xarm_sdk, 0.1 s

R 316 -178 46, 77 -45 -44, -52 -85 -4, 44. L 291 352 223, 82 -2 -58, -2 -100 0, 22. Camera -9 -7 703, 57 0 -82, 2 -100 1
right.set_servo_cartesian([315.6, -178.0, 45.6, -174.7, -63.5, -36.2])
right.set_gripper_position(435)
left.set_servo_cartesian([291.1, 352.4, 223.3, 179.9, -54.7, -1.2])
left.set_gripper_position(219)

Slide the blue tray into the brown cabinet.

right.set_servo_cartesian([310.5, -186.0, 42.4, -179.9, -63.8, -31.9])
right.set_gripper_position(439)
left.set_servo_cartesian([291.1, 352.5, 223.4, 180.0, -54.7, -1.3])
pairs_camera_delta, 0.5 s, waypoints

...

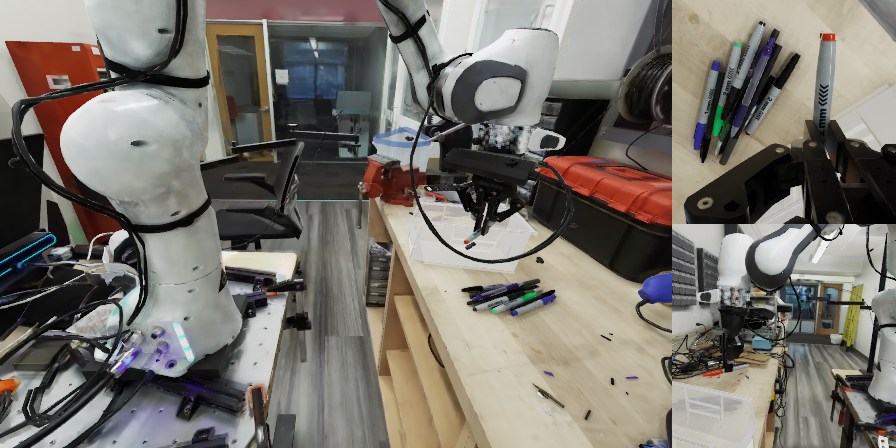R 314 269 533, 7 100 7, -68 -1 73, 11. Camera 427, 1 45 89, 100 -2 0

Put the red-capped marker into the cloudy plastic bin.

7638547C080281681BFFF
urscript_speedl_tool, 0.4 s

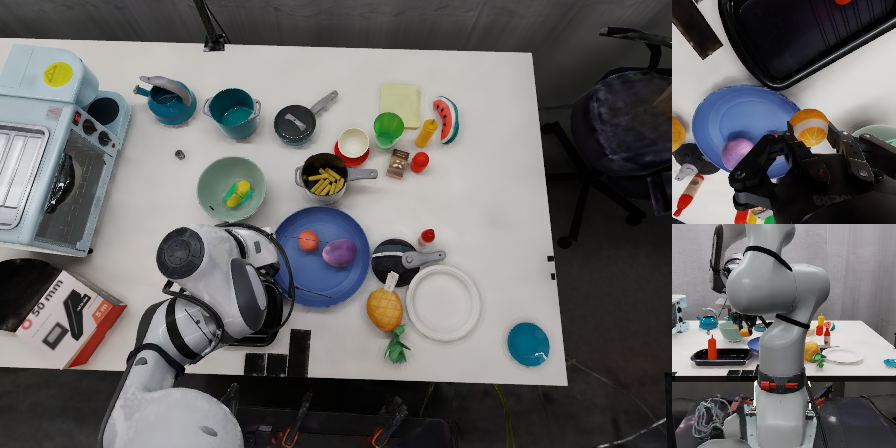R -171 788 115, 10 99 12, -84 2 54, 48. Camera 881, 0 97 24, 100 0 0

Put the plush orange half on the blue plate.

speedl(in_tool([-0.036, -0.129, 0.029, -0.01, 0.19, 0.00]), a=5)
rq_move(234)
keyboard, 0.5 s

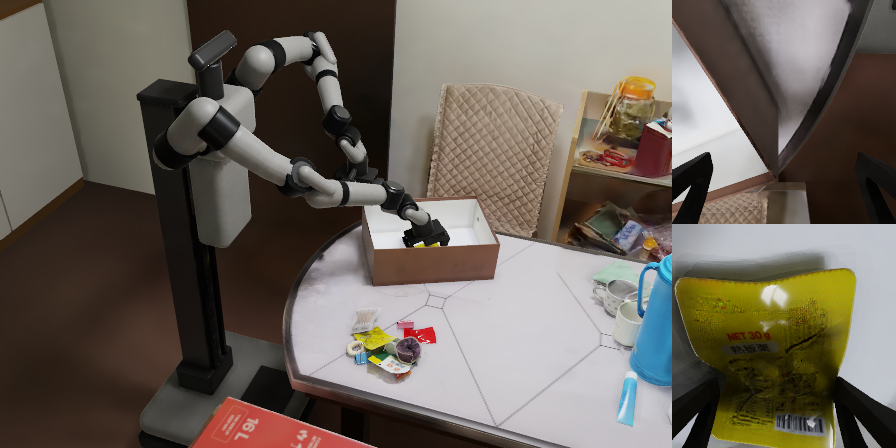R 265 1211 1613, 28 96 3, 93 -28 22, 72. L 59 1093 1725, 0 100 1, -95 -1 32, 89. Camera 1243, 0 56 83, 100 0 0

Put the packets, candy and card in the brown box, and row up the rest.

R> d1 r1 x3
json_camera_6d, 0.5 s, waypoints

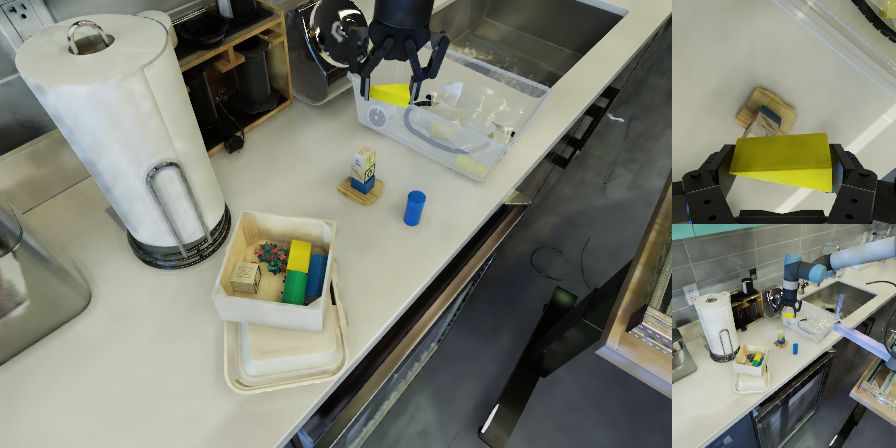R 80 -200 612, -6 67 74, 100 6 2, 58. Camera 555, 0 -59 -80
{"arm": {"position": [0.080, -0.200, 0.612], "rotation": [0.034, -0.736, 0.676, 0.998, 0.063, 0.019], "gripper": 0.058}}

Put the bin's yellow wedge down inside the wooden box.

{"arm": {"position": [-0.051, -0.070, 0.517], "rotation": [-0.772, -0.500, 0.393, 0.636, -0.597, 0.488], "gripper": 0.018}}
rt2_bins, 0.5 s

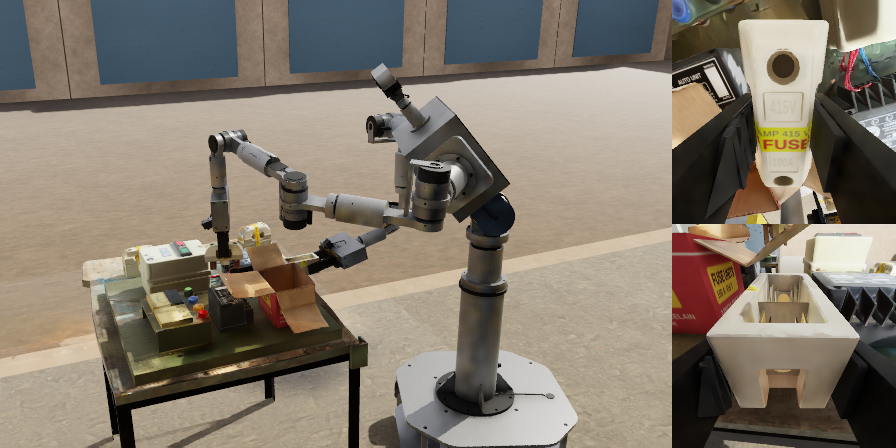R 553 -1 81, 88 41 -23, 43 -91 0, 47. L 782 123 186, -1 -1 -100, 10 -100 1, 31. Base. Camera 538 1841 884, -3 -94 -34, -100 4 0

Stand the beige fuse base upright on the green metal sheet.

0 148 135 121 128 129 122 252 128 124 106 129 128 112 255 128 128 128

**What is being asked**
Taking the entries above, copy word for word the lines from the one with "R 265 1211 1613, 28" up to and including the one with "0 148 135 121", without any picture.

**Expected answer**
R 265 1211 1613, 28 96 3, 93 -28 22, 72. L 59 1093 1725, 0 100 1, -95 -1 32, 89. Camera 1243, 0 56 83, 100 0 0

Put the packets, candy and card in the brown box, and row up the rest.

R> d1 r1 x3
json_camera_6d, 0.5 s, waypoints

R 80 -200 612, -6 67 74, 100 6 2, 58. Camera 555, 0 -59 -80
{"arm": {"position": [0.080, -0.200, 0.612], "rotation": [0.034, -0.736, 0.676, 0.998, 0.063, 0.019], "gripper": 0.058}}

Put the bin's yellow wedge down inside the wooden box.

{"arm": {"position": [-0.051, -0.070, 0.517], "rotation": [-0.772, -0.500, 0.393, 0.636, -0.597, 0.488], "gripper": 0.018}}
rt2_bins, 0.5 s

R 553 -1 81, 88 41 -23, 43 -91 0, 47. L 782 123 186, -1 -1 -100, 10 -100 1, 31. Base. Camera 538 1841 884, -3 -94 -34, -100 4 0

Stand the beige fuse base upright on the green metal sheet.

0 148 135 121 128 129 122 252 128 124 106 129 128 112 255 128 128 128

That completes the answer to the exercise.